The manuscript could also benefit from a few more figures to support its content. A possible addition could be a flow-chart in the Introduction, summarizing the proposed methodology (e.g., observations going through the clustering to be split into the two datasets, fed to a data assimilation model like EURAD-IM). Such a flow-chart would not only summarize the overall methodology to the reader in a single figure, but could also be used to picture its advantages in terms of input/output.
I would also recommend moving Figure A1 from the Appendix back to the main body. Indeed, Figure A1 gives a very clear picture of how scarce CO observations are with respects to other pollutant species. Including it into the main body and making a few more references to it would strenghten the conclusion that the proposed clustering methodology significantly improves representativity of CO in the framework of air quality data assimilation.
Finally, on a side note, I would recommend using a gridded layout for most of the figures, especially line plots.
### Questions regarding the content
1) Are there particular reasons for only simulating four months of 2016 ? I get the seasonality argument regarding the choice of the months, but why not simulating the entire year ?
2) More broadly, it would be interesting to develop the seasonality of the results. At L276, there is this mention:
>Furthermore, while the evaluation shows fluctuations for each season, the general result holds true for each season individually.
but this is not enough to convince the reader about the seasonal trends of the results, especially considering point 1) (i.e., no full seasons, only sample months) and considering there is no figure or table detailing seasonal results. If these trends are indeed not significant, maybe a single table or figure would be enough to demonstrate that.
3) What about the slightly worse results for KSC in Tables C1 and D1 (Appendices C and D) ? Should we worry about them or are they small enough to be ignored ? While there is, indeed, an order of magnitude of difference between these results and those for carbon monoxide, additional details could show decisively whether or not the slightly higher AV differences are problematic, and at the very least, why the current manuscript does not elaborate further on them.
* For instance, the slighter higher AV-difference for ozone in D1 is probably not much of an issue given the thresholds for air quality. E.g., below 80 µg per cubic meter of ozone is considered to be good per CAMS, so 1.1 µg per cubic meter of AV-difference remains negligible. However, the reader does not necessarily know about such orders of magnitude depending on the species.

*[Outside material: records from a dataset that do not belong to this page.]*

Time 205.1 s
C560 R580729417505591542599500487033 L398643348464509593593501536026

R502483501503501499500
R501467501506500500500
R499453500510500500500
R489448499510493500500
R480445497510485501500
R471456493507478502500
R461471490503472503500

* As far as I'm concerned, I would be also interested in learning if the given AV-differences are constant throughout each year (i.e. 2016 or 2017), or if they depend on the season, if not the day ? A plot of the AV-difference throughout the year for each species may be enough to address this concern.## Specific comments
>L91: An overview of the geographic distribution of the available observation stations for each species is shown in the appendix in Fig. B2.
The reference seems to be wrong; the geographic distribution is shown in Fig. A1. Note that this overlaps with a previous comment on moving such figure back to the main text.
>L128: "Is is termed to be violated [...]"
This looks like a typo. Shouldn't it be "It is termed to be violated..." ? Anyway, the full sentence is a bit unclear. What does "violated" mean precisely in this context ? Does it mean the sigma term only makes sense when the objects are assigned to distinct clusters ? Please clarify.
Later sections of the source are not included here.